Увы, радость была преждевременной. Добровольную явку Мякотина карательные органы, конечно, оценили и заменили первоначальный приговор на… пять лет концлагеря. На самом же деле продолжали держать в тюрьме и выпустили по амнистии лишь в 1921 году.

А еще через год Мякотин, вместе со своим другом Мельгуновым, был выслан за границу — оба оказались несовместимы с советской властью.

На последнем допросе Мякотин еще раз выскажет свое отношение к ней:

— Структуру Советской власти и Советской республики считаю неправильной, как и всякого рода диктатуру.

Пророк в своем отечестве

Вот уже и время на дворе другое. Миновала Вторая мировая… Пик сталинского террора позади, но аресты думающих людей не прекращаются. И в новых лубянских досье среди современной крамолы — красноречивые следы охоты на живую мысль русских классиков.

13 марта 1949 года в Москве арестовали за антисоветскую агитацию писателя Дмитрия Мироновича Стонова (Влодавского).

В одном из множества доносов, собранных на Стонова, секретный агент «Ильин» сообщал о беседе, в которой тот сказал:

— А что было бы, если бы Лев Толстой дожил до Советской власти? Старик, как известно, даже царя не боялся… Он мог бы и сейчас написать «Не могу молчать»…

В другом доносе осведомитель «Чернова» информирует: Стонов хранит у себя письма писателя Короленко, в которых тот «высказывал свои несогласия с политикой Советской власти и свои обиды на органы Советской власти».

Естественно, что при обыске особо постарались изъять эти крамольные письма, как записано в протоколе, «от 9 июня и 19 декабря 1920 г. с жалобой на коммунистическую редакцию, 2 шт.».

Лубянские следователи продолжили «исследование».

— Вам предъявляются два письма Короленко 1920 года, изъятые у вас при обыске. Зачем вы хранили их с тех пор?

— Я их хранил как реликвию классика.

— Вы их хранили в антисоветских целях, поскольку были указаны некоторые несогласия Короленко с коммунистами.

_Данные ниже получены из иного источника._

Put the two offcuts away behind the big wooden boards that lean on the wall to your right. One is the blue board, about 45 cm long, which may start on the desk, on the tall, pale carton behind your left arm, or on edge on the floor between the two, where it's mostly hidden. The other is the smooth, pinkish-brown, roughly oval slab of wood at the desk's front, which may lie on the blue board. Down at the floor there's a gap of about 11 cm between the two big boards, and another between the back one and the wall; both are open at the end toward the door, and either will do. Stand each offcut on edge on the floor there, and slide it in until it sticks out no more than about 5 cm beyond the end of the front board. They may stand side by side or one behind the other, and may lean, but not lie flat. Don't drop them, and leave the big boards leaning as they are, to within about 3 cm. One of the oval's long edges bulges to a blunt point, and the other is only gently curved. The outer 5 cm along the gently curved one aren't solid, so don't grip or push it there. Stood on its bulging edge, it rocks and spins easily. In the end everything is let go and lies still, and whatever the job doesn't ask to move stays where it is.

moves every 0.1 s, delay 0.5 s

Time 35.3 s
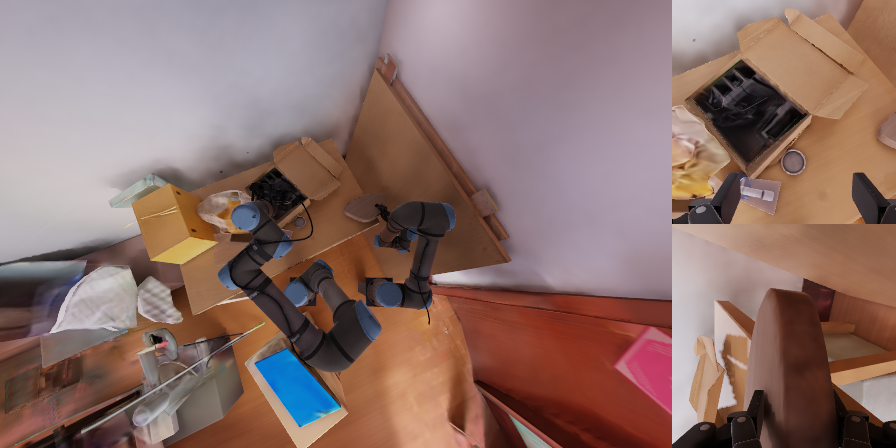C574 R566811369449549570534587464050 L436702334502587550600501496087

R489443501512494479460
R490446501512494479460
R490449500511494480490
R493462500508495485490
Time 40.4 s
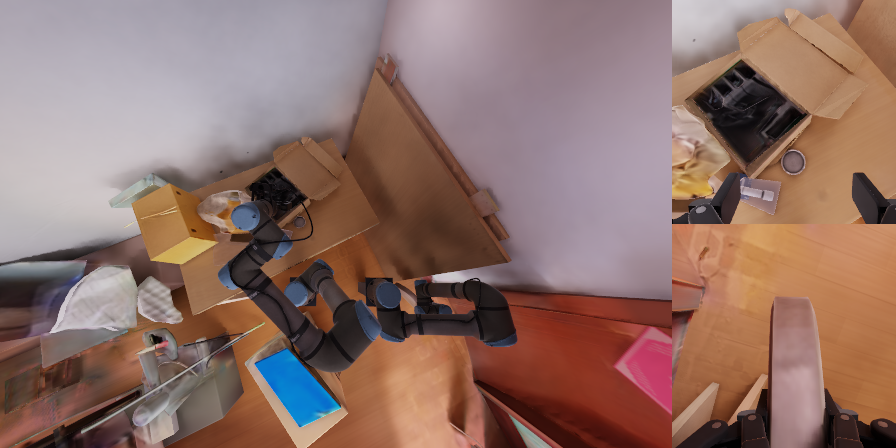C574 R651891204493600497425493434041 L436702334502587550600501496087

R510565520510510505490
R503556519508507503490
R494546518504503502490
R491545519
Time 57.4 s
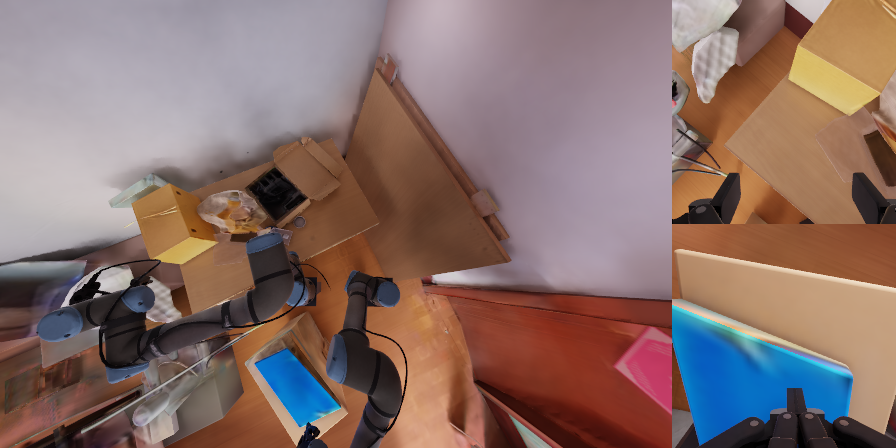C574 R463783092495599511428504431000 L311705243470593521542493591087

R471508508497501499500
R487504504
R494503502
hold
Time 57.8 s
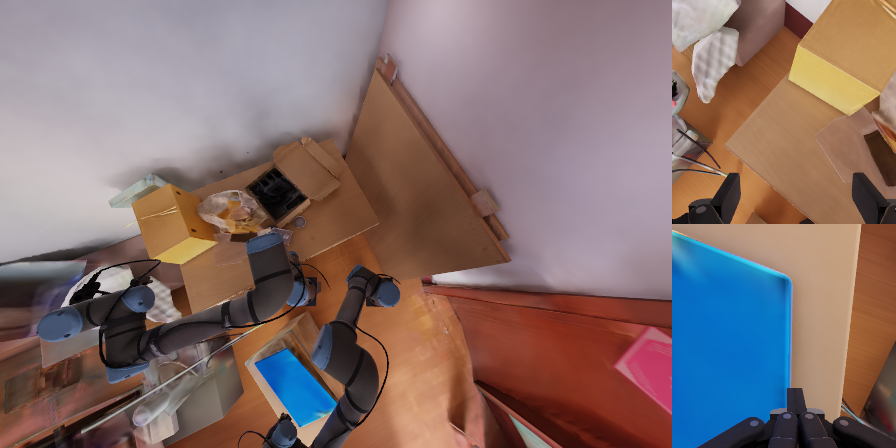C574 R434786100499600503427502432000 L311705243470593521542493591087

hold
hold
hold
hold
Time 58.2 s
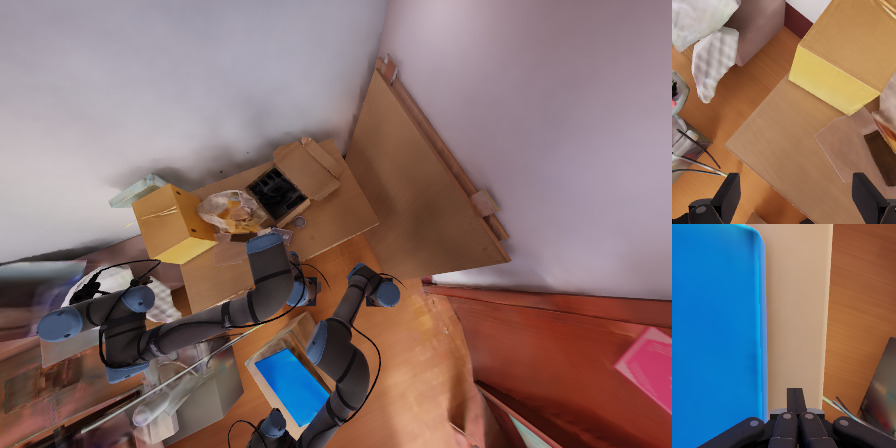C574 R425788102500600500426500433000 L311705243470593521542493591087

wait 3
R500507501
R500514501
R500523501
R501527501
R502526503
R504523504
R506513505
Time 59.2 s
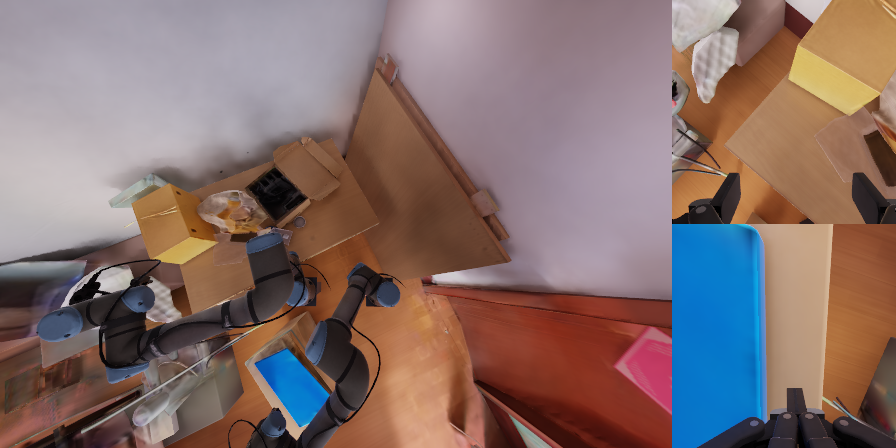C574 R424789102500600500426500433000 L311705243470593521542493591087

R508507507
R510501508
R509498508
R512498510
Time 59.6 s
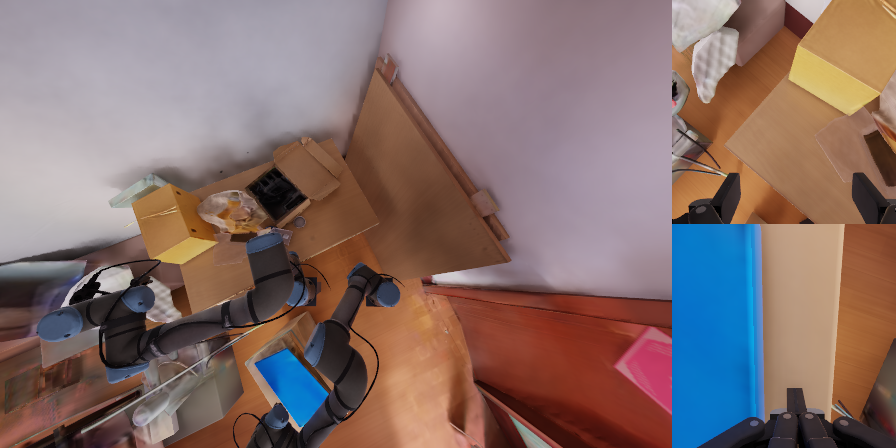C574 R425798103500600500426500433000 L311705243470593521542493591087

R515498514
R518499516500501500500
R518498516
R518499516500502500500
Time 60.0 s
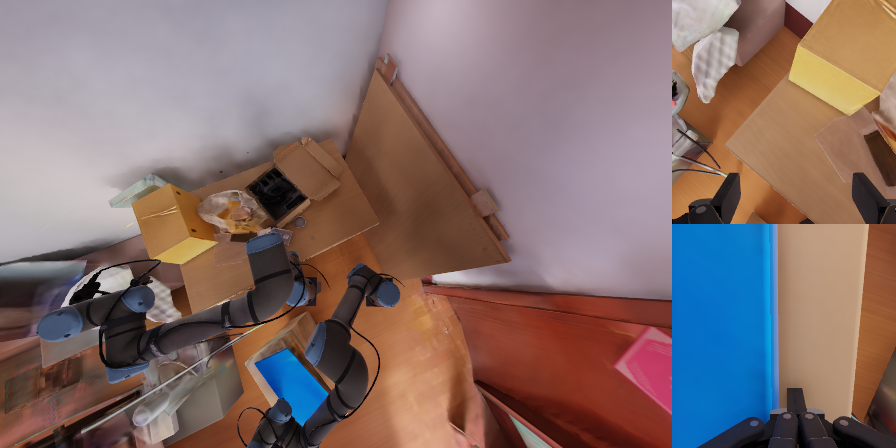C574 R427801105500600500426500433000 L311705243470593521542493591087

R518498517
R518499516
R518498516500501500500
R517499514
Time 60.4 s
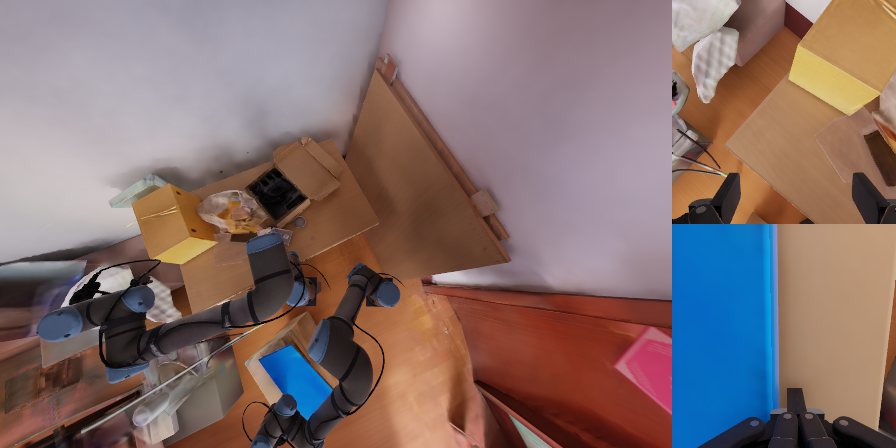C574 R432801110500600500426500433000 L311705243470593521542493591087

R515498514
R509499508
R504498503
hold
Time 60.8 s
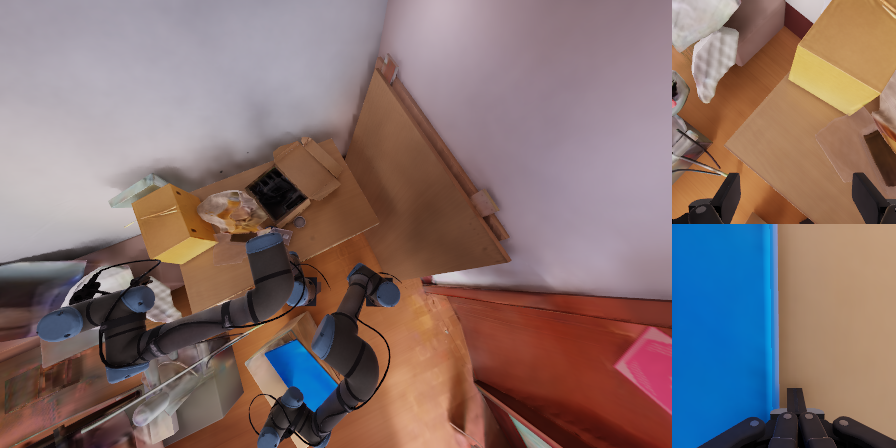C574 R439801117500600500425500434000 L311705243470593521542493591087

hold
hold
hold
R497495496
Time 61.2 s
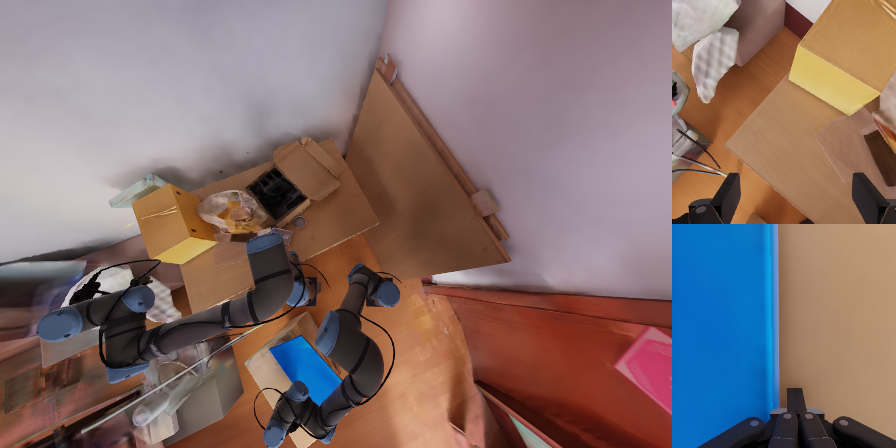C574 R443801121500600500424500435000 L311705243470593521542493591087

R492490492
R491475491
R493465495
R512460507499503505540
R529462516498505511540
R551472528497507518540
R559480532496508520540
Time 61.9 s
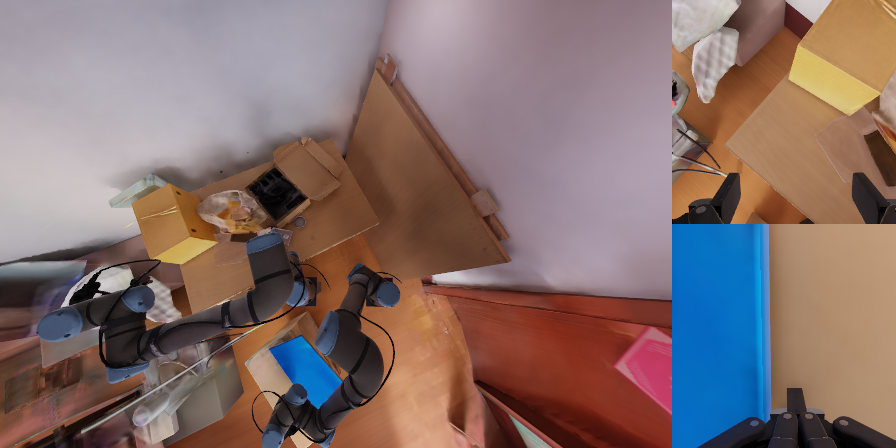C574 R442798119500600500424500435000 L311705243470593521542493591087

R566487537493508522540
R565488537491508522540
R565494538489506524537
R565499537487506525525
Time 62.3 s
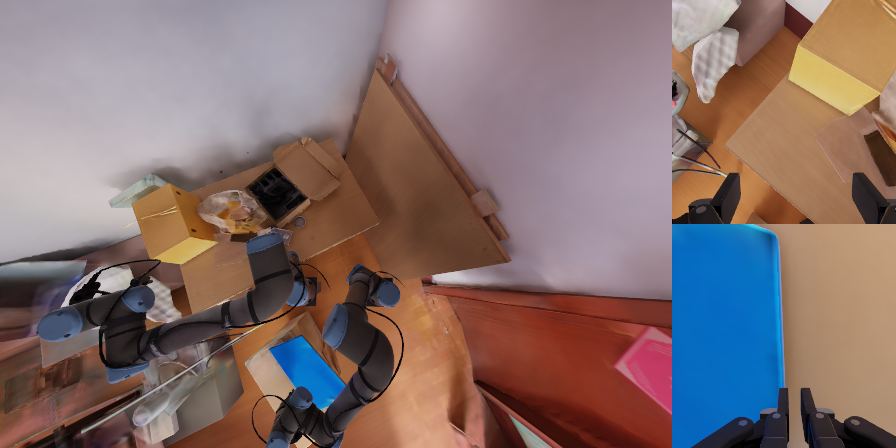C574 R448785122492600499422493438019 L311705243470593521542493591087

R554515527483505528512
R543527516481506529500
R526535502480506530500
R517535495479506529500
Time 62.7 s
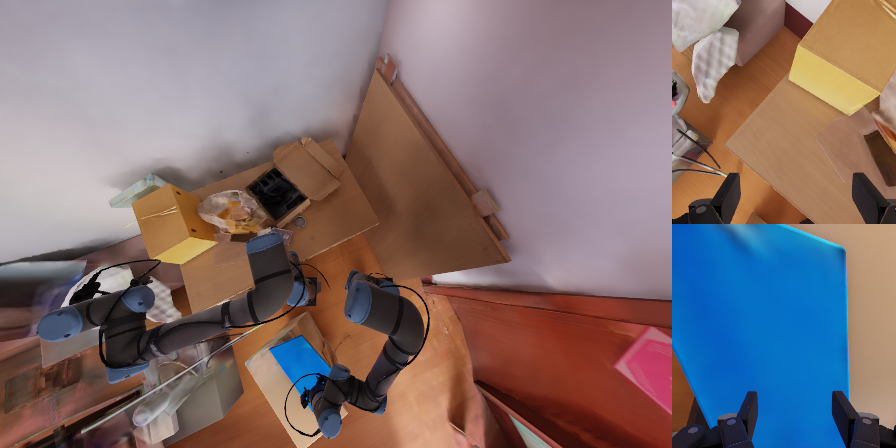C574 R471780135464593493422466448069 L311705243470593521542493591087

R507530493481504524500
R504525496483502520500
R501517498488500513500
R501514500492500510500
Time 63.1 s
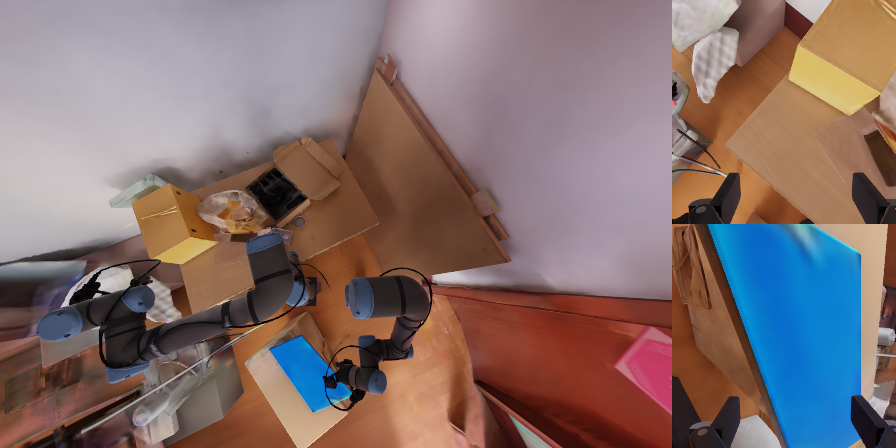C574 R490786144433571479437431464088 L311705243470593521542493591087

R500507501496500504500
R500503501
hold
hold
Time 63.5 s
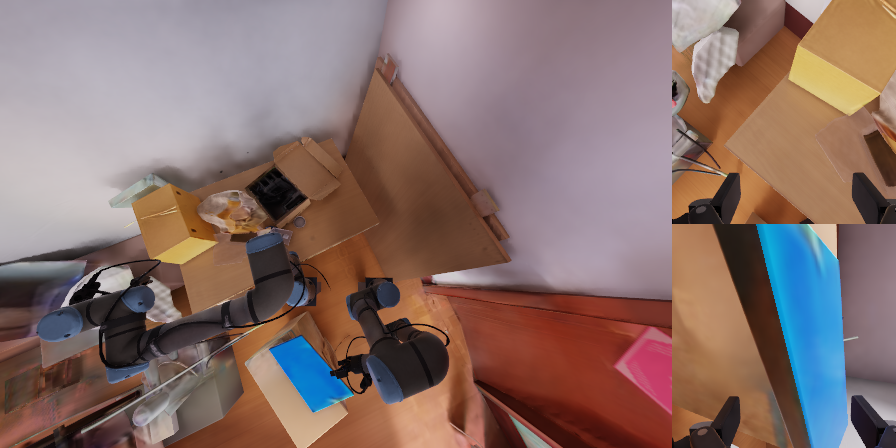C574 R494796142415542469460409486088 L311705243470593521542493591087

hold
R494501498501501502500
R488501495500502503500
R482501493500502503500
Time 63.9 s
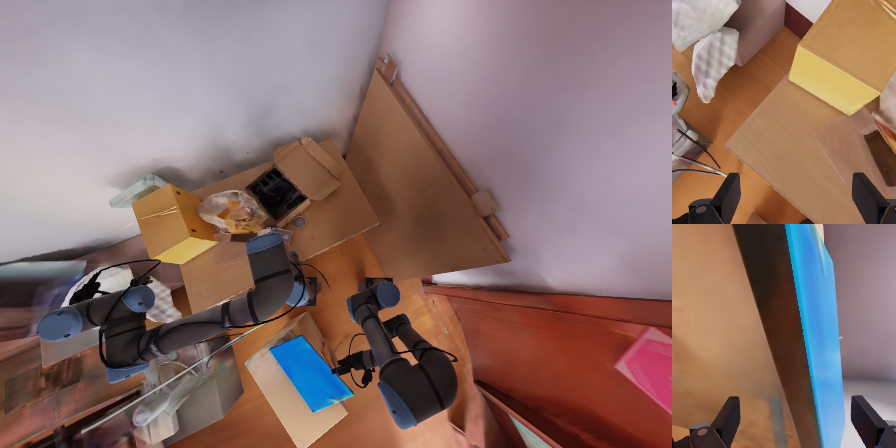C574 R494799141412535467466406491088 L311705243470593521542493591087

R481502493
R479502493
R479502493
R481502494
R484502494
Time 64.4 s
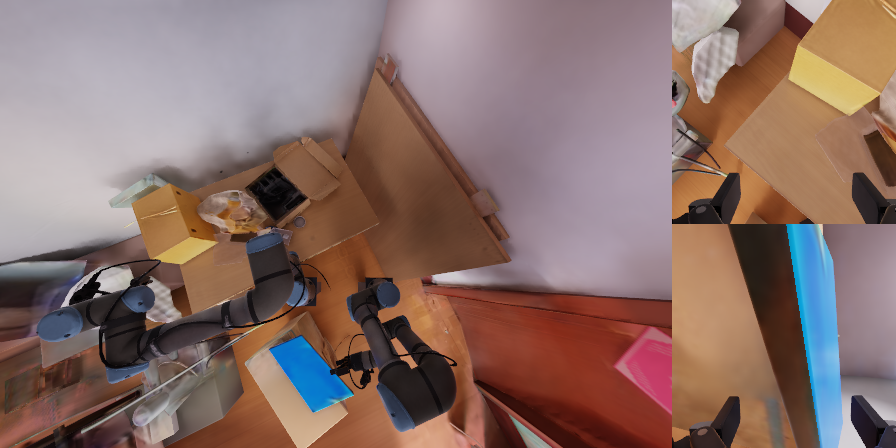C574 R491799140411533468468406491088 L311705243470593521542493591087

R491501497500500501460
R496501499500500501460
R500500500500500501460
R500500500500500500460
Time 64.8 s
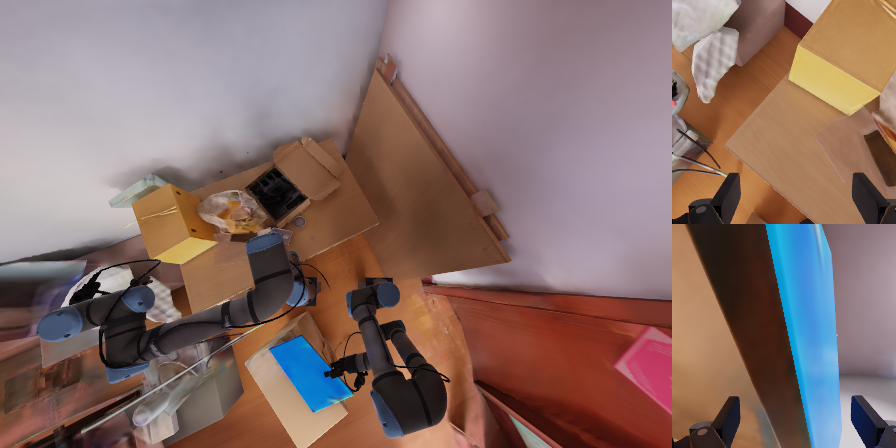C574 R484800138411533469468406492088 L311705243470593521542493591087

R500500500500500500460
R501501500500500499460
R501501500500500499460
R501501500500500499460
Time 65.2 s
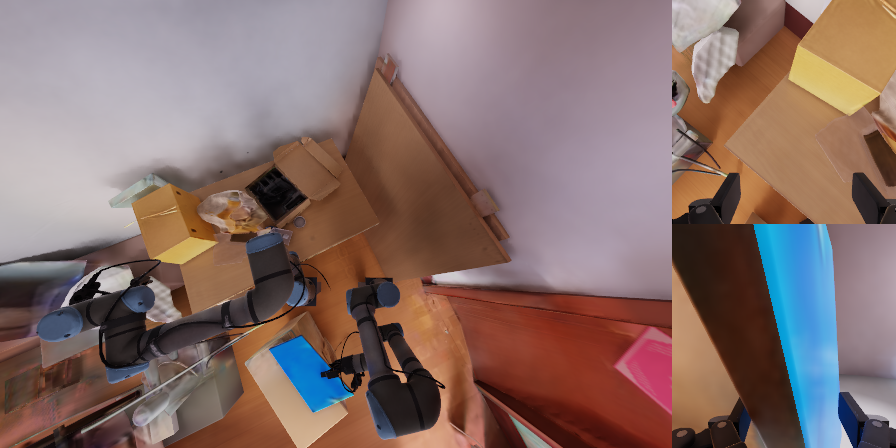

Покажите об этом правдиво.

— Я не отрицаю, что в некоторой части там высказаны мысли, несогласные с Советской властью, однако я их хранил как реликвию классика и антисоветской цели при этом не преследовал…

На следующем допросе:

— Ранее вы допрашивались о письмах Короленко, чем объяснить, что они были вам адресованы.

— В 1920 году я работал в литературно–художественном журнале «Радуга» в качестве члена редколлегии, куда Короленко был приглашен сотрудничать. Он ответил отказом, прислав письмо от 19 декабря. Второе письмо было им прислано мне как редактору стенной газеты «УКРОСТА» 4 в качестве опровержения. Оно также не было мной опубликовано. Все это было в городе Полтаве Украинской ССР…

Позднее Стонов рассказывал друзьям, что следователь на допросе черкал что–то в драгоценных письмах чернилами и на испуганный возглас:

— Что вы делаете! Ведь это Короленко! — ответил:

— Подумаешь, очень нам важна какая–то антисоветчина…

Стонов был приговорен к десяти годам лагерей, но вышел на свободу после переследствия в 1954‑м. При реабилитации вскрылось, что следствие велось незаконными методами, с угрозами расправиться со всей семьей Стонова.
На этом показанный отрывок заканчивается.